Jael made her way across the soggy ground thatched with knee-high grasses and saplings, perfect cover for quail and copperheads. She'd already flushed one covey, but snakes didn't concern her. A symphony of
birdsongs, mockingbirds, the screeches of jays, filled the morning. Then
the sound of Quincy Thompson's car growing louder again, coming
from the cabin area.
She knelt low in the bushes and unslung the M21, flipped open the Leupold's covers, and sighted in. Through the hazy shroud of fog, she made out an angry black face. She tracked the face as it drew abreast, then headed off in the distance.
"Bang," she said softly as she closed the sight covers and reslung the M21. She stopped for a moment and concentrated her mind on hearing. She'd heard faint rustles since leaving her SUV. But it lacked any sort of pattern connected to danger. The woods here were filled with birds, deer, possums, raccoons, and every other manner of woodland creature. That's what she heard now as she filtered through the chatter of the trees and brush.

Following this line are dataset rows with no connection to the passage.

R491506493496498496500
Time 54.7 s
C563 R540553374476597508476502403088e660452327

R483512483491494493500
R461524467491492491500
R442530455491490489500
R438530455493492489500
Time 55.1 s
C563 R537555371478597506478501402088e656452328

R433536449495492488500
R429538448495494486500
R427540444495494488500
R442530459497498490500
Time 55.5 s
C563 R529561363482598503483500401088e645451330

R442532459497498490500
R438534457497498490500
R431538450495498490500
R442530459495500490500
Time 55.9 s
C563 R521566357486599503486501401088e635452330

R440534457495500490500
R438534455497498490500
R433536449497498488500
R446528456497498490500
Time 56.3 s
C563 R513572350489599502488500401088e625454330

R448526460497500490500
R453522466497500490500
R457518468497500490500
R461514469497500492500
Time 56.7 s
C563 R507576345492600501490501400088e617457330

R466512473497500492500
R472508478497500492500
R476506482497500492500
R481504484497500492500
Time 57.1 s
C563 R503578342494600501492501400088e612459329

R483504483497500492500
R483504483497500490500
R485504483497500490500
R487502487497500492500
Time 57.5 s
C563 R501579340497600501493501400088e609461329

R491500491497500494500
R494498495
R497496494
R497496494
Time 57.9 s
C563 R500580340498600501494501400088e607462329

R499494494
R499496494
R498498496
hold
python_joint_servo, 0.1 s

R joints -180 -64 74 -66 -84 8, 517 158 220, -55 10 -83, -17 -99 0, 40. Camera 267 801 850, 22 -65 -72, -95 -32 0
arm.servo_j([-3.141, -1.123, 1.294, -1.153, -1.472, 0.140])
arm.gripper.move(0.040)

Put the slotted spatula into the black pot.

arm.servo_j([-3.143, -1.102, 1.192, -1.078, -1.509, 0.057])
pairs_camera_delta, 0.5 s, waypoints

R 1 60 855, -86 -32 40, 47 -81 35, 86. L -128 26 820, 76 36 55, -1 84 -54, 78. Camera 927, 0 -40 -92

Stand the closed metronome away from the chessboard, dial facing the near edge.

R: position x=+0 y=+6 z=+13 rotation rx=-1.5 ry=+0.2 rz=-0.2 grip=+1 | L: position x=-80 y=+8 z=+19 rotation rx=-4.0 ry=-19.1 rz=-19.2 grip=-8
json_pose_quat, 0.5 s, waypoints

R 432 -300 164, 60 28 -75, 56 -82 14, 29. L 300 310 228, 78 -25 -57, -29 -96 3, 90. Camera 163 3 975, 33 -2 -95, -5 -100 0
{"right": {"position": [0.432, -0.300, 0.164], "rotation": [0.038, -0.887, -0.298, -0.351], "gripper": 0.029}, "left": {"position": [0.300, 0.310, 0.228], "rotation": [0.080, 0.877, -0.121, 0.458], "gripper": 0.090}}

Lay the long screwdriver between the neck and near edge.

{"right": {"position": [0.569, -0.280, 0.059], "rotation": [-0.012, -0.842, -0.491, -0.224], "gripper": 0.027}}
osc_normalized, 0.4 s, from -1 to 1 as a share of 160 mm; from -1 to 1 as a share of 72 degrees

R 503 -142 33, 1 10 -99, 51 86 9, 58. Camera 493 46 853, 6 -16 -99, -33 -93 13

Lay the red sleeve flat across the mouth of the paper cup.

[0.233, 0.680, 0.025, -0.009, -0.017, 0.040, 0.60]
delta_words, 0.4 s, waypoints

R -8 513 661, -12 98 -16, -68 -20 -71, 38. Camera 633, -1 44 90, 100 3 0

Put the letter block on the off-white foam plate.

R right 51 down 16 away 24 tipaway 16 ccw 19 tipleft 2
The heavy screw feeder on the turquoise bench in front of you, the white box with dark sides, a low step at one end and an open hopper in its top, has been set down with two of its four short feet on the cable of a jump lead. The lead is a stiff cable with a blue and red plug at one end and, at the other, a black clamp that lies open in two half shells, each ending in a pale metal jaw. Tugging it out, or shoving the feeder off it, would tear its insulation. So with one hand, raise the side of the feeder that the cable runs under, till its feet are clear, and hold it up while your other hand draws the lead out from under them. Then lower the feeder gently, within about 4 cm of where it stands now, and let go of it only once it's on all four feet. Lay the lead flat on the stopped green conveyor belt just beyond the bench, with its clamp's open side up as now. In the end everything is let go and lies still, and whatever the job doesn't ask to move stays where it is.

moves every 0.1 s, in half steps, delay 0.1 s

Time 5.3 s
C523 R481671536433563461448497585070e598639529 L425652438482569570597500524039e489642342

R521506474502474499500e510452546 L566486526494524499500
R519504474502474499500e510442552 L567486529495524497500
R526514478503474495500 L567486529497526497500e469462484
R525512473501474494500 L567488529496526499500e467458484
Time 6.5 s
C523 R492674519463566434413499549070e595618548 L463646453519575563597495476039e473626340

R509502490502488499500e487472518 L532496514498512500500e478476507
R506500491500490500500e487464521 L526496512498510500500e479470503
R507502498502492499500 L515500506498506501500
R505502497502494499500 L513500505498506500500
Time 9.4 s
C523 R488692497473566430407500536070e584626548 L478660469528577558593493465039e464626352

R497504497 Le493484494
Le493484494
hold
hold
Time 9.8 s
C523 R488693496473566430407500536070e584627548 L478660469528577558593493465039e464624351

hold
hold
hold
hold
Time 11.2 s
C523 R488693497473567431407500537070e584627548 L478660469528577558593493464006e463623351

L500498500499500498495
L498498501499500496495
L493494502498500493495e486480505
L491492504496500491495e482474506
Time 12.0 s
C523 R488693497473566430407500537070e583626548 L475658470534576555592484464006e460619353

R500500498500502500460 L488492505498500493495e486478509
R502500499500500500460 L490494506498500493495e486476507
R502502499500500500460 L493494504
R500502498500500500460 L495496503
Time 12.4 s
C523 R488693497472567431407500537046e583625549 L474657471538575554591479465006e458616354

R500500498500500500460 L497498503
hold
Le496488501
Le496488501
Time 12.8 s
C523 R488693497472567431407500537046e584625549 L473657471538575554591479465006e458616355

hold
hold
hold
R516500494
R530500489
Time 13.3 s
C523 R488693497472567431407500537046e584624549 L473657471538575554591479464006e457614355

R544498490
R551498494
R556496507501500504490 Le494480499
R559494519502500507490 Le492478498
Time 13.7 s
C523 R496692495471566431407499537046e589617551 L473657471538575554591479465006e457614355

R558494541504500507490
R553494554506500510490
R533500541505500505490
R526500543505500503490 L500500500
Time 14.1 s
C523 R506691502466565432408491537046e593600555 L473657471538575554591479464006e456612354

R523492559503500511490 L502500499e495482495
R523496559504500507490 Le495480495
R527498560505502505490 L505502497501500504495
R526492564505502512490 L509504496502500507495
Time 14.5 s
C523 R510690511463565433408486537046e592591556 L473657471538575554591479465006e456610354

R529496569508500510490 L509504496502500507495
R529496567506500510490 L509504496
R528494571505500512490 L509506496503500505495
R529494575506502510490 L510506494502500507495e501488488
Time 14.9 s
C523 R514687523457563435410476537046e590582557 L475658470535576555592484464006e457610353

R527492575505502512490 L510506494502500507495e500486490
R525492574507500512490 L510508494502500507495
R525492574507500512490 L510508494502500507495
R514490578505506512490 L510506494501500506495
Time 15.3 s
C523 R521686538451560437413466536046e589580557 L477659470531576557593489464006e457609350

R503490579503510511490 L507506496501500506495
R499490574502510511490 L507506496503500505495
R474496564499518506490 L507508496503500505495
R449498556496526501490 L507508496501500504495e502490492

Finally, she opened her eyes and continued on through the woods toward the plot of land and dwelling that had turned up on her Internet search for Quincy Thompson.
CHAPTER 55
Jasmine stood with her back to me, shoulders slumped, staring down at the pink sheet of paper. The fading sound of Quincy's car left us holding on to a brittle silence filled with ancient hurt and modern pain. I wanted to reach out, but Quincy's insults made me second-guess my own motives.